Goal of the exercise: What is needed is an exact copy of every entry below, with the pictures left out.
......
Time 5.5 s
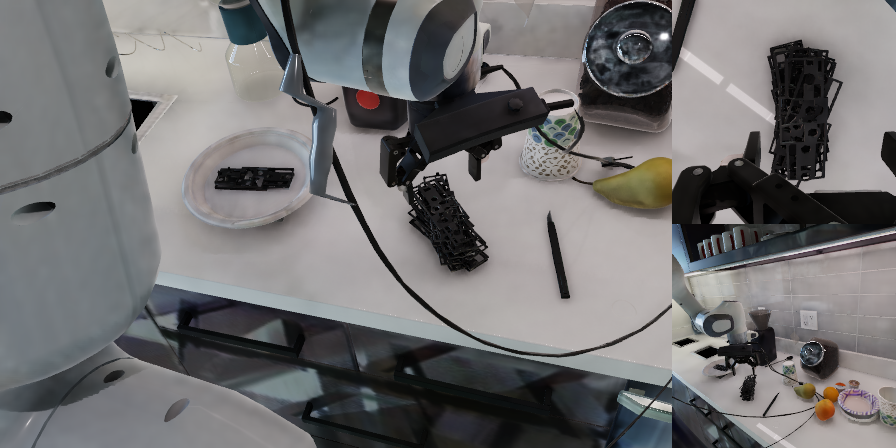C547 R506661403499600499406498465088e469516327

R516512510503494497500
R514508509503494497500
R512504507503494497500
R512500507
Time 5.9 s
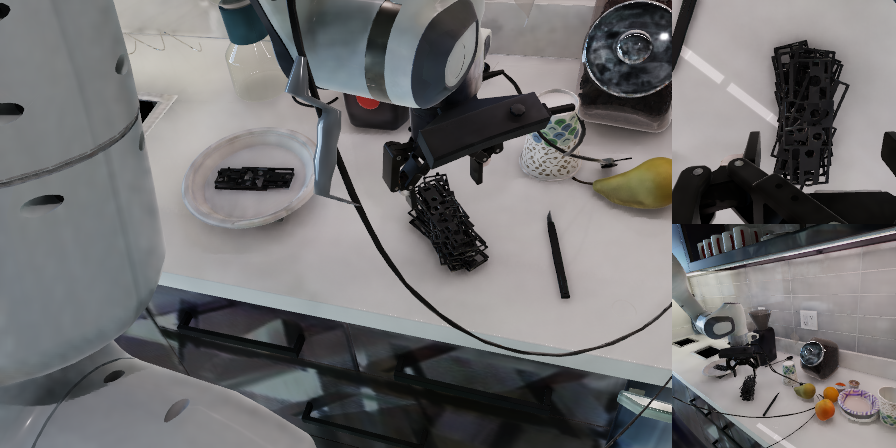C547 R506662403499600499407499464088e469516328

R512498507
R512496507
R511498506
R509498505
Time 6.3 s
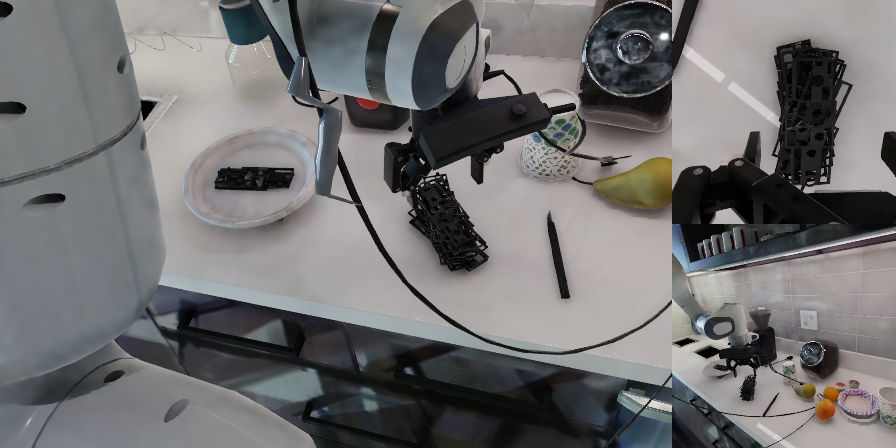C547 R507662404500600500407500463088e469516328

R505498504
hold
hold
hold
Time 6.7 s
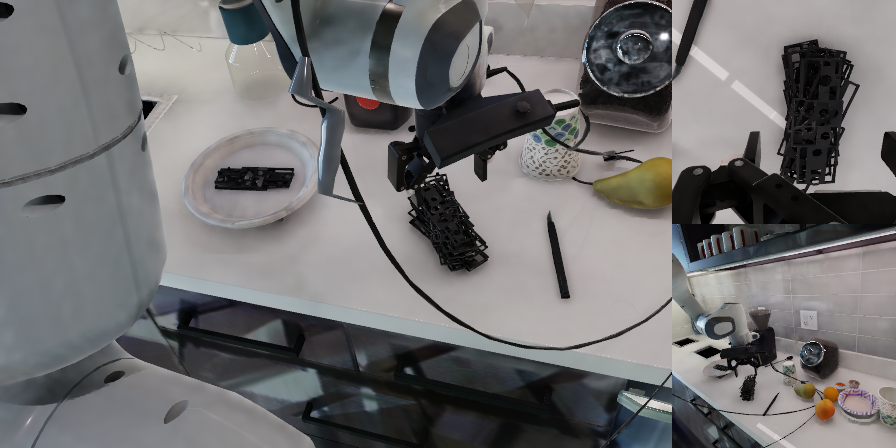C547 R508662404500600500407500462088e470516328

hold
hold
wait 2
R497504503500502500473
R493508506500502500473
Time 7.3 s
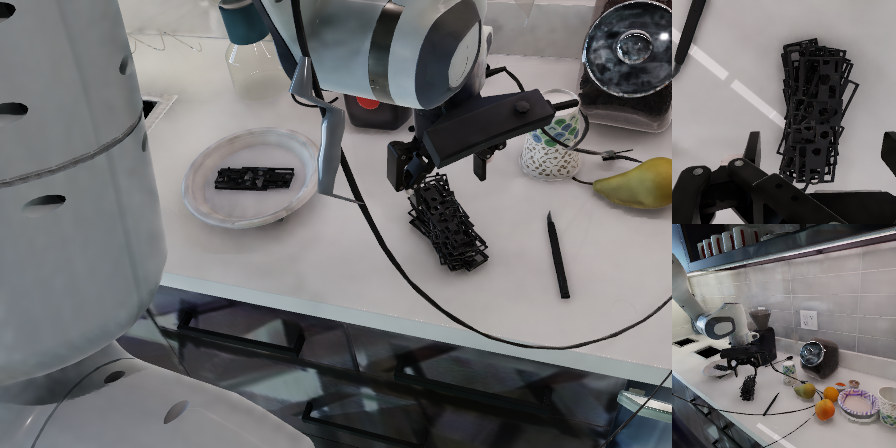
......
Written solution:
Time 5.5 s
C547 R506661403499600499406498465088e469516327

R516512510503494497500
R514508509503494497500
R512504507503494497500
R512500507
Time 5.9 s
C547 R506662403499600499407499464088e469516328

R512498507
R512496507
R511498506
R509498505
Time 6.3 s
C547 R507662404500600500407500463088e469516328

R505498504
hold
hold
hold
Time 6.7 s
C547 R508662404500600500407500462088e470516328

hold
hold
wait 2
R497504503500502500473
R493508506500502500473
Time 7.3 s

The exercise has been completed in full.